Als die Publizistin Gabriele Kuby die Widersprüche der Gendertheorie (Sichtbarmachen der Frau versus Abschaffung der Geschlechter) aufzeigte und die Folgen der sexuellen Revolution (Scheidungen, Abtreibungen, Pornosucht) skizzierte, da mochten die Schwarzgewandeten nur noch kreischen und lärmen. Als der Psychiater und Neuro-Wissenschaftler Raphael Bonelli dem Auditorium die Unterschiede der Geschlechter aus naturwissenschaftlichen Studien belegte und die Einsichten der modernen Gender-Medizin erklärte, da wollten einige lieber gar nicht hinhören. „Wir sind hier nicht im Kindergarten!“, schrie einer. „Dann benehmen Sie sich nicht wie im Kindergarten“, gab Bonelli zurück. Um sich dann wieder der Gehirnstruktur zuzuwenden, wenn auch nicht der des Zwischenrufers, sondern von Mann und Frau im allgemeinen.

Nicht minder interessant als jener Teil des Publikums, der durch sein Verhalten die Definition des Menschen als animal rationale zu widerlegen versuchte, war die Strategie von Meike Lauggas, die zunächst als „Pro“-Rednerin geladen worden war, als die Veranstaltung noch Pro und Contra zur Gender-Ideologie präsentieren sollte. Lauggas, die einst im Fach Geschlechtergeschichte promoviert hatte, fünf Jahre in der Frauenabteilung der Stadt Wien arbeitete und heute als Coach, Trainerin und Lehrbeauftragte an Hochschulen wirkt, lehnte das Pro und Contra ab, weil sie offenbar von einer höheren, vermeintlich neutralen Position aus jegliches Contra abqualifizieren und selbst dabei unangreifbar bleiben wollte.

Sie lehne „zerstörerische Debatten im Freund-Feind-Schema“ ab, leider aber sei „Gender ein Kampfbegriff geworden“. Die Polarisierung gehe jedoch ins Leere, weil es nicht die Gender-Lehre gebe, sondern unterschiedliche Ansätze. Drei davon präsentierte sie. Nicht um sich selbst festzulegen, sondern um zu zeigen, dass es zwar keine Gender-Ideologie gebe, aber einen „Anti-Genderismus“. Als Bonelli aufgrund vieler Studien die genetische und biologische Differenz – nicht aber in Wert und Würde – von Mann und Frau bis ins Zell- und Immunsystem hinein aufgezeigt hatte, meinte Lauggas (als habe sie all das gar nicht gehört), dass die Fruchtbarkeit das allerletzte verbleibende Argument der Vertreter einer Differenz von Mann und Frau sei.
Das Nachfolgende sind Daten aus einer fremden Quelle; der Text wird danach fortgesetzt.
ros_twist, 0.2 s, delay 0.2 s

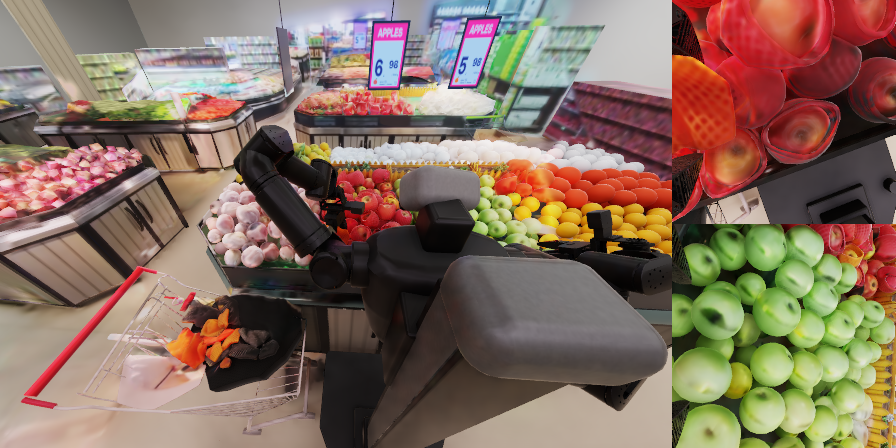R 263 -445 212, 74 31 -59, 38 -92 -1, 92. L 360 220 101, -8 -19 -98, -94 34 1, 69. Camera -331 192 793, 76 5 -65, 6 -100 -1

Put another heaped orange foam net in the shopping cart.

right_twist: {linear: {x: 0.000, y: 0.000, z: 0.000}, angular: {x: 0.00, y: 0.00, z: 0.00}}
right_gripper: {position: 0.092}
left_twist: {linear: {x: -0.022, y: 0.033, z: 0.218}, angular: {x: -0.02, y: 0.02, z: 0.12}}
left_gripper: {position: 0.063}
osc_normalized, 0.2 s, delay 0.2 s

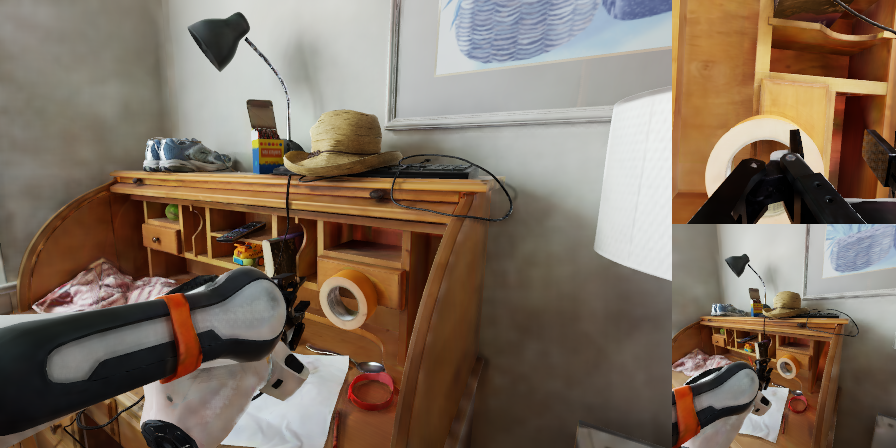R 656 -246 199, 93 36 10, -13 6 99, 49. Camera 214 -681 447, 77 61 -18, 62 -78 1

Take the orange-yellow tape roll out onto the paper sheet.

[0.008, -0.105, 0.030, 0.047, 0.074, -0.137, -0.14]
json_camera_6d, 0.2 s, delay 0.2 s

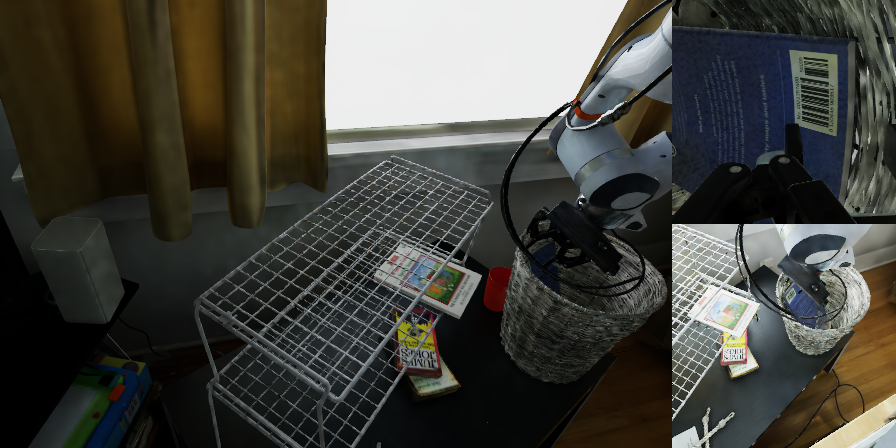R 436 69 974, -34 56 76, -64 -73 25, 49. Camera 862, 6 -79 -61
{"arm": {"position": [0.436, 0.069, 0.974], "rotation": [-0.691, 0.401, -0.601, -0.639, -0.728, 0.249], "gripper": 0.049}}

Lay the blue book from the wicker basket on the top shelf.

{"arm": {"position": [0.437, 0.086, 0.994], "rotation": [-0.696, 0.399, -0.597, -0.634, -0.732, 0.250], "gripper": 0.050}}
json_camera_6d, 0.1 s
Die Fruchtbarkeit als ultimatives Differenzkriterium diskriminiere jedoch jene Frauen, die keine Kinder bekommen können oder wollen.
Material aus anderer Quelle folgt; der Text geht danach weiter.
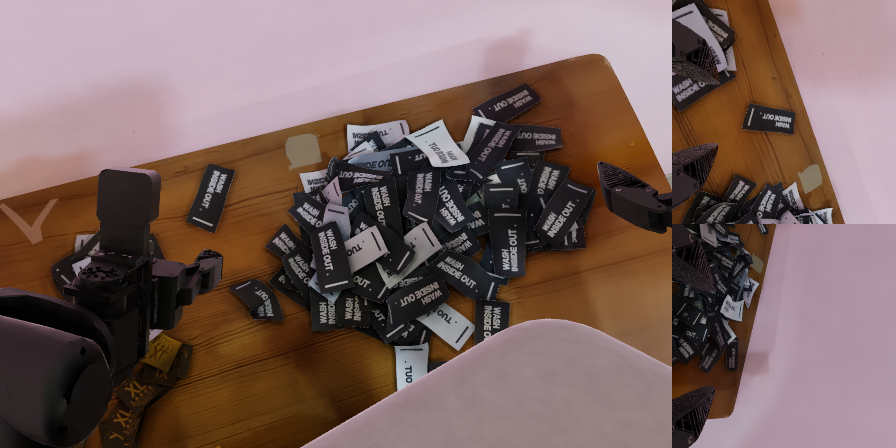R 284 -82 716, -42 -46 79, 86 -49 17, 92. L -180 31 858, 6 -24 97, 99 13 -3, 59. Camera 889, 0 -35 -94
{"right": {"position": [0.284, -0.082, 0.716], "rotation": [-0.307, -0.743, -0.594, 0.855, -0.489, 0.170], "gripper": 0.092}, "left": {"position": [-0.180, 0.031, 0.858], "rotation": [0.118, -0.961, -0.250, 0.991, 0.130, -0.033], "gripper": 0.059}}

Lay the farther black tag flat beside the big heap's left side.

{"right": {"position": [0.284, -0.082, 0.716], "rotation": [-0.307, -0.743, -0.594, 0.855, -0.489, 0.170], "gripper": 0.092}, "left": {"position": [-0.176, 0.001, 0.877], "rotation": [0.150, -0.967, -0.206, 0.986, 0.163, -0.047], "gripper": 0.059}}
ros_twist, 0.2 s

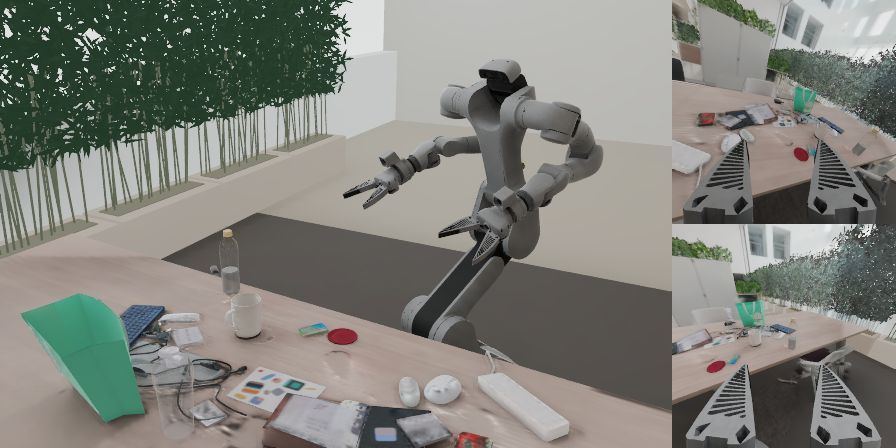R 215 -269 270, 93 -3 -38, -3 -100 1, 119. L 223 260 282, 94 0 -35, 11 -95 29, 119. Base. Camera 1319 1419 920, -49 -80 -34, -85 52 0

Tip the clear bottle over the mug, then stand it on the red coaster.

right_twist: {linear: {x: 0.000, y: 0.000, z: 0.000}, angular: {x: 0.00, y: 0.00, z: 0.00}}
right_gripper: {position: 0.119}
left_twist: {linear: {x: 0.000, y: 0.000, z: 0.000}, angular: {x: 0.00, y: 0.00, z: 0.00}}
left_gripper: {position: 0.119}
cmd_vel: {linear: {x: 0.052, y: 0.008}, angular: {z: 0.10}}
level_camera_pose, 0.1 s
Dass Bonelli zuvor das Gegenteil referiert hatte, ein ganzheitliches Frau-Sein nämlich, dass er die Frage aufgeworfen hatte, ob die jenseits aller biologischen Unterschiede bestehenden sozialen Unterscheidungen zwischen Mann und Frau vielleicht nicht nur an sich schlecht, sondern doch auch sinnvoll sein könnten – das blieb vielleicht ungehört, vielleicht unverstanden, jedenfalls unbeantwortet. Ebenso wie der Einwand Gabriele Kubys, dass die Annahme der Fruchtbarkeit damit zu tun hat, dass die Menschen und die Menschheit (über-)leben wollen. Gemeint sei ausdrücklich, so Kuby, leibliche wie auch geistige Fruchtbarkeit.
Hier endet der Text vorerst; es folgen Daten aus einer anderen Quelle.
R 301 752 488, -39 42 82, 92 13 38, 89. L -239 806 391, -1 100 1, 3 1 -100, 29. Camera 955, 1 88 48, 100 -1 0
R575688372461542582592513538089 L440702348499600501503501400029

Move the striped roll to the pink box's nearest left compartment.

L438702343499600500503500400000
Konkreter wandte sich Meike Lauggas an die störenden Schreihälse, welche nur ihr still lauschten, indem sie warnte, „die Polarisierung“ inkludiere ja „die Erwartung heftiger Gegenreaktion“. Wörtlich: „Das ist gewünscht – bedenken Sie das bitte!“ Die Störer bedachten es nicht.

Erst in der allerletzten Wortmeldung des Abends enthüllte Lauggas, wen sie denn mit „Polarisierung“ gemeint hatte: Jene, die nach der Differenz der Geschlechter suchen und sie dann in der Fruchtbarkeit orten. „Sie können doch leben, wie Sie möchten. Warum dürfen das andere nicht auch?“, giftete sie Gabriele Kuby an. Die „Definition der Ränder“, so unterstellte sie, diene ja nur dazu, „das Verworfene, das Perverse“ herauszuarbeiten. „Wie können wir tun, dass alle existieren können?“, fragte Lauggas – somit suggerierend, dass die andere Seite jemandem das Lebens- oder Existenzrecht abgesprochen habe.

Warum der Hinweis auf die umfassende Differenz der Geschlechter, auf die Schönheit und Fruchtbarkeit ihrer Komplementarität jemanden in seiner Würde – das Wort fiel an diesem Abend nicht – abwerten könnte oder jemandem das Existenzrecht absprechen sollte, blieb am Freitag im Dunkeln. Dort also, wo sich jene am wohlsten fühlen, die Argumente lieber gar nicht ans Licht lassen wollen.